The true price to administer aducanumab — a controversial new Alzheimer’s treatment — may actually be closer to $100,000 annually than other, lower estimates and is just one reason the Centers for Medicare & Medicaid Services could refuse to cover it, according to a prominent bioethicist.
Tia Powell, M.D., director of the Montefiore Einstein Center for Bioethics, said the costs associated with infusing the drug, as well as questions about how patients would be screened for the amyloid plaques that aducanumab targets, could force Medicare to deny or restrict coverage despite its broad approval by the Food and Drug Administration.
She said the day the drug was approved was “a bad day for science” in a blog for the Hastings Center.
Some six million Americans have Alzheimer’s disease or Alzherimer’s-related dementias, and about 1.5 million of them are at a stage similar to the seniors drugmaker Biogen enrolled in its aducanumab (brand name Aduhlem) trials.

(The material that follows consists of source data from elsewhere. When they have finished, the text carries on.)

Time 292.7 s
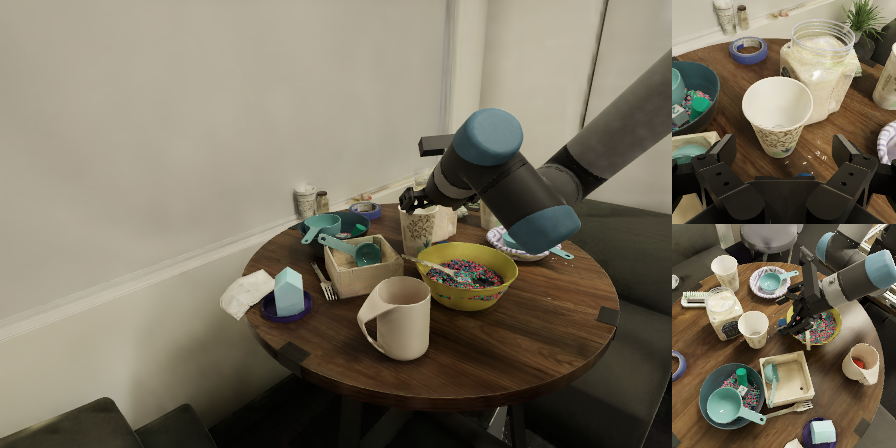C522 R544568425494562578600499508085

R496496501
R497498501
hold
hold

Despite the drug being tested only on patients with mild cognitive loss and those not at risk of brain bleeds, the FDA agreed to make it accessible to all Alzheimer’s patients. Questions about clinical trials and the agency’s approval process have led some to quit their roles as agency advisors. In addition, even Alzheimer’s patient advocates have criticized the price at which treatment would come.
“Medicare now has an enormous problem if they decide to cover it,” Powell said during a call with LeadingAge members last week. “If they decide that they do think this drug could help people who are like those in the study, they’re going to have to cover it in such a way that it’s not available to absolutely everyone because the drug is extremely expensive.”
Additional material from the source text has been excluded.